Pour la suite des événements s’affrontent deux versions. Le jeune routard aurait proposé d’écrire lui-même ses nom et prénom, pour éviter toute faute d’orthographe. Ce que le policier aurait pris pour une insulte. Le ton montant, la chienne aurait aboyé puis posé ses pattes avant sur le bras de l’agent. Celui-ci dégaine son arme et vise la tête de l’animal, qui s’effondre. Dans la version policière, le chien aurait mordu le bras et fait un geste en direction de la gorge du fonctionnaire municipal. Ce qui réunit les conditions de la légitime défense.

Sur les images captées par les smartphones des passants, le chien gît sur le trottoir tandis que les agents maîtrisent le routard au sol, sur la chaussée. Il est accusé d'avoir frappé le tireur avec son skate-board. Le lendemain des faits, dans le quotidien El Pais, Tauri Ruusalu a livré sa version, après avoir porté plainte contre la Guardia Urbana au palais de justice. Sota, d'après lui, n'a jamais menacé ni mordu le policier. Habituée à se promener sans laisse et à jouer avec les enfants, elle n'a, selon lui, jamais mordu personne.

Image négative

La mairie dirigée par Ada Colau (gauche radicale) a pris au sérieux l'incident, et annoncé l'ouverture d'une enquête. Elle a qualifié la mort de Sota de «fait horrible» et lancé un appel à témoignages, en particulier aux commerçants, dont les caméras de télésurveillance auraient pu filmer la scène. La maire a aussi reçu les associations de défense des animaux dont le Pacma (Parti animaliste contre la maltraitance animale), qui a appelé à un rassemblement samedi place Sant Jaume, devant la mairie. 3500 personnes étaient présentes, et cinq arrestations ont eu lieu après des échauffourées.

La Guardia Urbana a une image très négative auprès des Barcelonais, et a donné de nombreux exemples de brutalité. La défiance de la population a atteint son point culminant en 2010 avec la diffusion du documentaire Ciutat Morta (ville morte), qui retraçait l'assaut donné par la police de la mairie, quatre ans auparavant, contre un immeuble squatté. Dans la bagarre un policier avait été grièvement blessé.
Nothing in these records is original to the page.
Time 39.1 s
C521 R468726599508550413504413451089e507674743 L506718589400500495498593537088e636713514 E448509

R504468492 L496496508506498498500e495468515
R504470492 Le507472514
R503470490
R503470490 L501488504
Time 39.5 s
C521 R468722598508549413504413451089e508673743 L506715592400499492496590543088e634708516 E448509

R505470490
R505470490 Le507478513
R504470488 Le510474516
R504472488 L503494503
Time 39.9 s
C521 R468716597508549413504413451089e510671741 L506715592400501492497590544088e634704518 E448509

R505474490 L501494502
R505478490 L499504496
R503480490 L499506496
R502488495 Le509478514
Deux agents ont par la suite été condamnés pour tortures sur plusieurs suspects arrêtés, dont l'un, une jeune femme, s'était suicidé.
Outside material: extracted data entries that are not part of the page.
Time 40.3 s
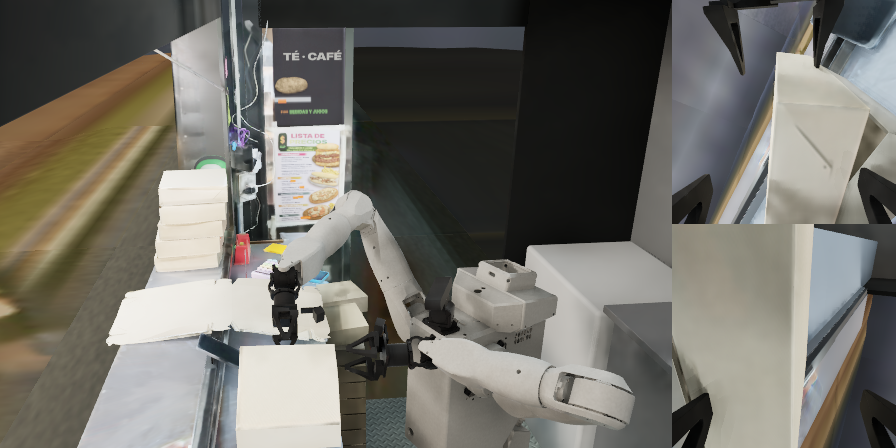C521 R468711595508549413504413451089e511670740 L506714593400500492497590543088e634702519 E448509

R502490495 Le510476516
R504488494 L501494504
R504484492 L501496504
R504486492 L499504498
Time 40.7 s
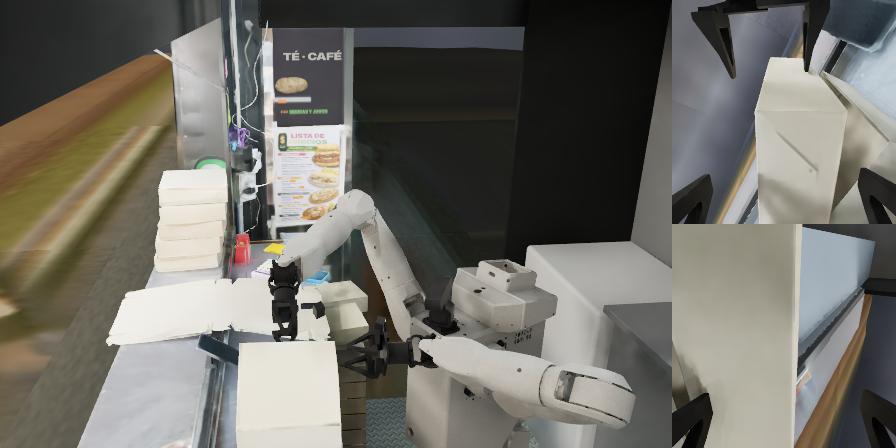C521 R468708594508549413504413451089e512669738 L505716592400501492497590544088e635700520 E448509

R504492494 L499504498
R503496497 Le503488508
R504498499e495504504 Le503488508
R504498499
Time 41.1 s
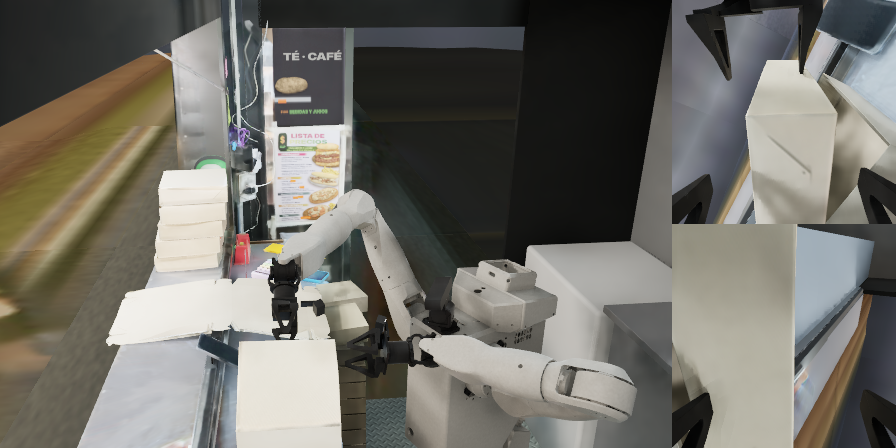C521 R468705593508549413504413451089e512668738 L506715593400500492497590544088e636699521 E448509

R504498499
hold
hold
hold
A six mois des élections municipales, Ada Colau a saisi l’occasion pour présenter son bilan en matière de respect de la vie animale: interdiction des corridas (en fait décidée par la région en 2010, bien avant son arrivée à la mairie), fin des calèches pour touristes traînées par des chevaux, création d’un espace chiens dans les plages de la ville et «contrôle éthique» de la prolifération des pigeons.